Recently, it was shown that H₂O contamination in lithium-ion batteries can cause H₂ gassing during the formation of the solid-electrolyte interphase (SEI) on graphite as well as substantial concentrations of CO₂ in the battery cell.¹ The latter was attributed to the hydrolysis of ethylene carbonate (EC) in the electrolyte by OH^- formed through H₂O reduction at the anode. The H₂O- and OH^--driven EC hydrolysis rates were measured at temperatures between 10 and 80°C by adding discrete amounts of H₂O or TBAOH•30H₂O to the electrolyte and monitoring the associated CO₂ evolution by On-line Electrochemical Mass Spectrometry (OEMS).²

Apart from the intrusion of H₂O into the battery cell as a trace contaminant, it was recently reported that H₂O could be generated from the reaction of carbonate electrolyte with reactive oxygen released from NMC cathodes at high voltage.³ Thus, the often detected formation of POF₃ at high-voltage⁴ could be explained by the reaction of PF₅ with in-situ generated H₂O to yield POF₃ and HF. However, a competing reaction would be the reduction of the generated H₂O at the anode (crosstalk⁵) releasing H₂ and OH^-, and forming CO₂ via the hydrolysis of EC.

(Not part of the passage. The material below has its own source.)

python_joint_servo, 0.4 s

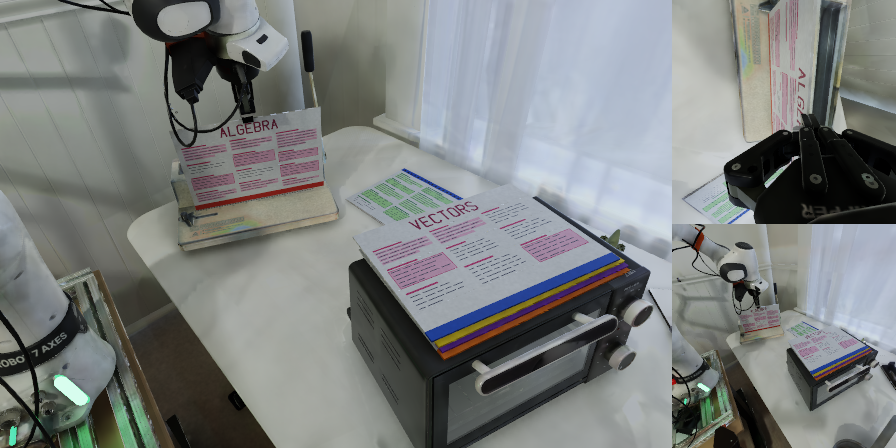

In this study, we will deconvolute these reactions. First, we present an accurate quantification of POF₃ by determining its calibration factor in OEMS using a high-temperature cell and employing the thermal decomposition of LiPF₆ to POF₃ and PF₅, as previously evidenced by TGA-FTIR.⁶ We further use accelerated tests to determine the thermal reactivity of both, H₂O and OH^-, with EC in a LiPF₆ containing electrolyte, yielding CO₂ and POF₃. Next, we correlate our accelerated test with the POF₃ and CO₂ evolution formed by electrochemical side reactions during the SEI formation on graphite in presence and absence of H₂O and OH^-. For this, we employ our recently presented two-compartment cell in which anode and cathode compartments are separated by a Li⁺-ion conducting solid electrolyte (Ohara glass) laminated with aluminum and polypropylene foil, so that the gas evolution from side reactions at the graphite electrode can be studied without cross-diffusion of reaction products to the counter-electrode, thereby enabling a more detailed analysis of the reaction pathways.⁵ This is a major advance over conventional cells, where the gases come from both electrodes, and thus do not allow a deconvolution of the simultaneously occurring reactions from anode and cathode. The study is concluded by discussing the impact of the contaminants, H₂O and OH^-, on the cycle life of NMC//graphite full-cells at 45°C where both side reactions, the hydrolysis of EC and the decomposition of LiPF₆, can play a role.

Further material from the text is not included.